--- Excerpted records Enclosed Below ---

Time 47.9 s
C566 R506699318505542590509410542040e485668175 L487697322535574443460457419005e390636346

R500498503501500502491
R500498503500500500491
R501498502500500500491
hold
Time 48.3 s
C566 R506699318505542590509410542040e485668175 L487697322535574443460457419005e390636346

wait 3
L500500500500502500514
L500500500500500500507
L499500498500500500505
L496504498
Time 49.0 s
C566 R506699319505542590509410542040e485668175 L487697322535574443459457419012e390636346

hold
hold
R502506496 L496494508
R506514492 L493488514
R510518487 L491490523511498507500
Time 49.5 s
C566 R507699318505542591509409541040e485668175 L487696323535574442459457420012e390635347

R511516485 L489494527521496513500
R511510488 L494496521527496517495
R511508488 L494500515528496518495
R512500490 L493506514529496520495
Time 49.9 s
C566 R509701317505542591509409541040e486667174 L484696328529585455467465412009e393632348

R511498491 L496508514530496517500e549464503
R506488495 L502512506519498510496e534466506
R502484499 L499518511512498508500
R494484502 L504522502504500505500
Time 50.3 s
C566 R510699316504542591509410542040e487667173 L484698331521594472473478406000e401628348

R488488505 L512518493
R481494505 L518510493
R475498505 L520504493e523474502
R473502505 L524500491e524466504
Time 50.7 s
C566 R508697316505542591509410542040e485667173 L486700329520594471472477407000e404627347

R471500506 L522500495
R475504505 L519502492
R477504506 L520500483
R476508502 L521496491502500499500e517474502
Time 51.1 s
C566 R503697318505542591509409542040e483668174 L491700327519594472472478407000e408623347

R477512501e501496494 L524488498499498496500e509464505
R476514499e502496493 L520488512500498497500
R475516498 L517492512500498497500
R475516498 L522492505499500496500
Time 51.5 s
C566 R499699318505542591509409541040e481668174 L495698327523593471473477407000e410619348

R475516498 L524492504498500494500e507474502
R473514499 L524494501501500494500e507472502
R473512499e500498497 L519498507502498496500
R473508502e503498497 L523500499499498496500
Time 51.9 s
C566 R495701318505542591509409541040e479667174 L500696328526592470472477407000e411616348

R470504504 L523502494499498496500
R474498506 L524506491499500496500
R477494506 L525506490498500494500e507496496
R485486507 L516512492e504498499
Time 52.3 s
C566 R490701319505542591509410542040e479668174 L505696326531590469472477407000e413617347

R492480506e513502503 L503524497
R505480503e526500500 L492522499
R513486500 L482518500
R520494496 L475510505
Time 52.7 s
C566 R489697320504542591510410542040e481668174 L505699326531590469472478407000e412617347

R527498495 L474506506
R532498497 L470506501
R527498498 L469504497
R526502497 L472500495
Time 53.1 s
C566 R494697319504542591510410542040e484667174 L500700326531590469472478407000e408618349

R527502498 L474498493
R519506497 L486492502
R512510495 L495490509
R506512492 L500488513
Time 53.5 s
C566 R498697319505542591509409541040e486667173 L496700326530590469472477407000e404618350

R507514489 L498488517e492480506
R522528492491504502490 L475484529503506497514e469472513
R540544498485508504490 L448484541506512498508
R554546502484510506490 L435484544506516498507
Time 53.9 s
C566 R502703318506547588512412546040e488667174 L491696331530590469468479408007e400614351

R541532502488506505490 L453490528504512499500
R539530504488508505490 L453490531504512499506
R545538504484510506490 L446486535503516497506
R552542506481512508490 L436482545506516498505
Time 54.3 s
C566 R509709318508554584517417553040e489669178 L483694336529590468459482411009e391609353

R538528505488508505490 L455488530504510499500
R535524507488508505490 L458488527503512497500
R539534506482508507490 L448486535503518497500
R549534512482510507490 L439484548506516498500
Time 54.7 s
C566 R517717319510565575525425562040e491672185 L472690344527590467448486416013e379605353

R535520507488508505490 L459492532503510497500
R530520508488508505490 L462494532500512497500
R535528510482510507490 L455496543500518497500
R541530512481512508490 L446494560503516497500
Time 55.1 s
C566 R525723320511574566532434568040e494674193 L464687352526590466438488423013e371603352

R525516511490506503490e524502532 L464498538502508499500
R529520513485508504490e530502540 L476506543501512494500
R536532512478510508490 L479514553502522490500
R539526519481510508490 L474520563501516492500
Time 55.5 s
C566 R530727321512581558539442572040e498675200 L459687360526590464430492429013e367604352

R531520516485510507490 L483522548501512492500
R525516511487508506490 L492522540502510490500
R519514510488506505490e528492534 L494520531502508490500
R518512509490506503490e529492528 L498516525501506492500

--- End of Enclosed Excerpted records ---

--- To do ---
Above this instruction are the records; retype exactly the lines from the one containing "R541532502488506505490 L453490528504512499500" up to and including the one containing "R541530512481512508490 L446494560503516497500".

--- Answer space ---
R541532502488506505490 L453490528504512499500
R539530504488508505490 L453490531504512499506
R545538504484510506490 L446486535503516497506
R552542506481512508490 L436482545506516498505
Time 54.3 s
C566 R509709318508554584517417553040e489669178 L483694336529590468459482411009e391609353

R538528505488508505490 L455488530504510499500
R535524507488508505490 L458488527503512497500
R539534506482508507490 L448486535503518497500
R549534512482510507490 L439484548506516498500
Time 54.7 s
C566 R517717319510565575525425562040e491672185 L472690344527590467448486416013e379605353

R535520507488508505490 L459492532503510497500
R530520508488508505490 L462494532500512497500
R535528510482510507490 L455496543500518497500
R541530512481512508490 L446494560503516497500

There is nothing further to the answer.